Abaporu de Tarsila do Amaral: significado da obra


Revisão por Rebeca Fuks
Doutora em Estudos da Cultura

Abaporu é uma clássica pintura do modernismo brasileiro, da artista Tarsila do Amaral.


Considerada uma obra-prima da autora, a tela foi pintada a óleo em 1928 para ser oferecida
ao seu então marido, o escritor Oswald de Andrade.

No quadro vemos a valorização do trabalho braçal (observe o pé e a mão enormes) e a


desvalorização do trabalho mental (repare na cabeça minúscula).

O nome da obra é de origem tupi-guarani e significa "homem que come gente" (canibal ou
antropófago). O título da tela é resultado de uma junção dos termos aba (homem), pora
(gente) e ú (comer).
Abaporu, de Tarsila do Amaral.

A tela foi pintada por Tarsila em janeiro de 1928 e oferecida ao seu marido, o escritor Oswald
de Andrade, como um presente de aniversário.

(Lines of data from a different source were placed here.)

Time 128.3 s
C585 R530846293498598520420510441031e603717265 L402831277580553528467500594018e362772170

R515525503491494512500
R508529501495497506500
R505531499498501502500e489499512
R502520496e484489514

Quando Oswald recebeu a tela ficou imediatamente encantado e disse que aquele era o
melhor quadro que Tarsila já havia pintado. Os elementos que constam na tela,
especialmente a inusitada figura ao centro, despertaram em Oswald a ideia da criação do
Movimento Antropofágico.

O Movimento consistia na deglutição da cultura estrangeira, incorporando-a na realidade


brasileira para dar origem a uma nova cultura transformada, moderna e representativa da
nossa cultura.

Conheça um pouco mais da vida e obra de Tarsila do Amaral.

Análise da Obra Abaporu


Esta obra marca a fase antropofágica da pintora Tarsila de Amaral que ocorreu entre 1928 e
1930. É possível identificar traços característicos da artistas como a escolha de cores fortes,
a inclusão de temas imaginários e a alteração da realidade.

Na pintura vemos um homem com grandes pés e mãos, e ainda o sol e um cacto. Estes
elementos podem representar o trabalho físico que era o ofício da maior parte da população
brasileira naquele período.

Por outro lado, a cabeça pequena pode significar a falta de pensamento crítico, que se
limita a trabalhar com força, mas sem pensar muito, sendo então uma possível crítica à
sociedade daquela época.

O homem em Abaporu representado transmite uma certa melancolia, pois o posicionamento


da cabeça e expressão denotam alguma tristeza ou depressão. Além disso, o pé grande
também pode revelar uma forte conexão do ser humano com a terra.

A técnica do gigantismo já havia sido praticada antes por Tarsila na tela A negra, pintada em
1923:
O quadro A negra, pintado anos antes de Abaporu, já trazia traços de gigantismo que viriam a ser intensificados
posteriormente.

Quanto às cores usadas em Abaporu, parece haver uma clara alusão à cultura brasileira pois
há destaque para o verde, o amarelo e o azul, cores predominantes da bandeira do Brasil.

O cacto faz uma referência à vegetação de regiões secas, como é o caso da nordestina, e o sol
simboliza a dura rotina do trabalhador rural.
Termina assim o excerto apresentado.